朝阳门的箭楼被夕阳烙成焦褐色,前门楼子下,“百年老字號”爆肚张的铜锅重新支了起来。
一如关肆昔日初到京都时的模样。
“老板这生意看起来不错嘛。”
关肆寻机和老板搭上了话,曾经的京都第一大通缉犯如今就这样大摇大摆的出现在了京都。
可谓是相逢对面不相识。
“嗨——这位爷您可真是说笑了,这生意也就只够勉强餬口而已。”
老板倒也是个健谈的主,拉著关肆就开始诉苦。
原是这生意看著不差,实际上因为新增的各种苛捐杂税导致收入还不及以往。
不过日子总比庚子年好过了些,日子紧著点过多少还是能凑活著过。
告別了老板,关肆一路来到了源顺鏢局的旧址。
故地重游,如今已是物是人非。
源顺鏢局所在已是一片废墟,看样子是有人故意纵火为之。
没了落脚之所关肆只能折返回去,在落日来临前敲响了瀏阳会馆的大门。
“关师傅!”
开门的依旧是那位谭大人家中的老僕,只是照比起初次见面这位老人又显得苍老了许多。
在见到关肆的剎那老僕显得十分惊讶,显然是没想到关肆会在这个时间出现在这个地方。
“快,快先进来。”
老僕將关肆迎了进去,四下看了看后重新关上了大门。
“关师傅,您怎么来了。”
老僕將煤油灯点上,昏暗的烛光照在关肆的脸上,好似一层金辉度在上头。
“此来京都意在办一件大事。”
关肆並未明说,但也並未隱瞒。
活了一辈子的老僕心头一震,他从关肆的话中听出了些许不同寻常的味道。
。。。。。。
。。。。。。
翌日,关肆从报纸上得到了自己想要的消息。
议和结束之后洋人开始撤离京都,朝中百官奏请两宫返京。
从庚子西狩的仓皇狼狈到如今两宫迴鑾的沸沸扬扬,这二位显然是把这种不光彩的“哀归”搞得像凯旋一般。

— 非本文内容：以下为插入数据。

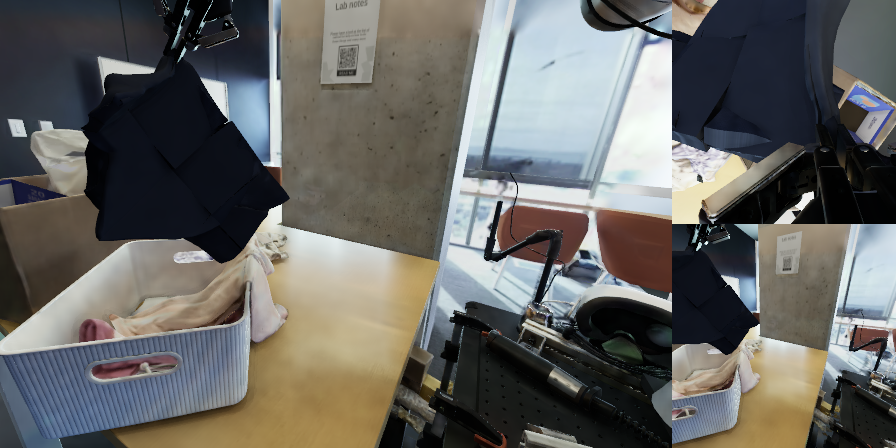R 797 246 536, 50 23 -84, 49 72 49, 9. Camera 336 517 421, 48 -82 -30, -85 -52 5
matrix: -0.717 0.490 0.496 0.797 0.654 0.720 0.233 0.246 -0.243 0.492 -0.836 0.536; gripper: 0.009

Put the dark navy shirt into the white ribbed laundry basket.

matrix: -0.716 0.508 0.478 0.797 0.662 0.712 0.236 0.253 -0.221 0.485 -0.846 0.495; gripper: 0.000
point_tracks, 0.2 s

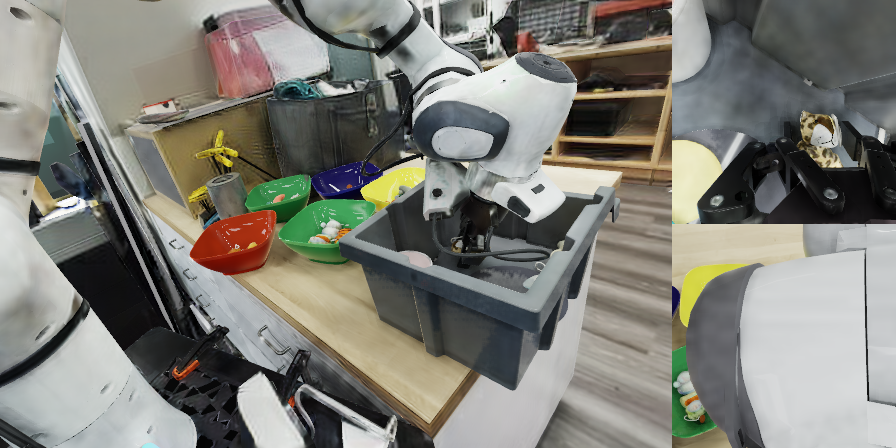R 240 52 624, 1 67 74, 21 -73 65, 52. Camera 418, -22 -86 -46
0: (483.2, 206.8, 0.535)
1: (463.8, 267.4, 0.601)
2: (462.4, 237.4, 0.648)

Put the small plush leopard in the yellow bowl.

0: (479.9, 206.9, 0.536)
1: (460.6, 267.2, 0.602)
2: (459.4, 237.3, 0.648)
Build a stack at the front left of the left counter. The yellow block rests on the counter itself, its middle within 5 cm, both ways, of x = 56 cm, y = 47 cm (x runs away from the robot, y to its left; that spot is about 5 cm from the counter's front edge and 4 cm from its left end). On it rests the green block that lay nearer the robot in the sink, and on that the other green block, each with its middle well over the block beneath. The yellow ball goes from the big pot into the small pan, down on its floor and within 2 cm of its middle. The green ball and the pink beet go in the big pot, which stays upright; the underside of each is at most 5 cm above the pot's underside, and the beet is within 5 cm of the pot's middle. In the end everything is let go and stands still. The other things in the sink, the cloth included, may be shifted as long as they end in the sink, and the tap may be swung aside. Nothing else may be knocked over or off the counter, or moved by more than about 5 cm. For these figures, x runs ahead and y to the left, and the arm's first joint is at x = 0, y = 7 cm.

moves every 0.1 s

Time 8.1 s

这西太后沿途大事铺张,显其威风,早把化装成民妇逃出北京的狼狈事儿忘到了脑后。
如今京都的百姓纷纷在议论著两宫迴鑾的事情,言语中多有不满。
毕竟当初所谓的“庚子西狩”时,这二位可是丟下了城中百姓出逃了。
如今又与那洋人议和,摆驾回京又算怎么个事儿。
尤其是京都百姓中有不少人的亲朋都死在了庚子年的那场洋祸中,好不容易养好了伤疤,两宫迴鑾一事又將他们刚养好的伤疤给揭开了。
“已经到巩县了吗。。。”
关肆看著报纸上的消息后大致估算了一下时间,时间对於他后续的计划十分重要。
得益於西太后的铺张习惯,两宫迴鑾的进度十分缓慢。
这也给了关肆许多准备的时间。
“关师傅,你要这么多炸药和枪械是打算?”
农劲蓀重返京都,为关肆带来了他想要的东西。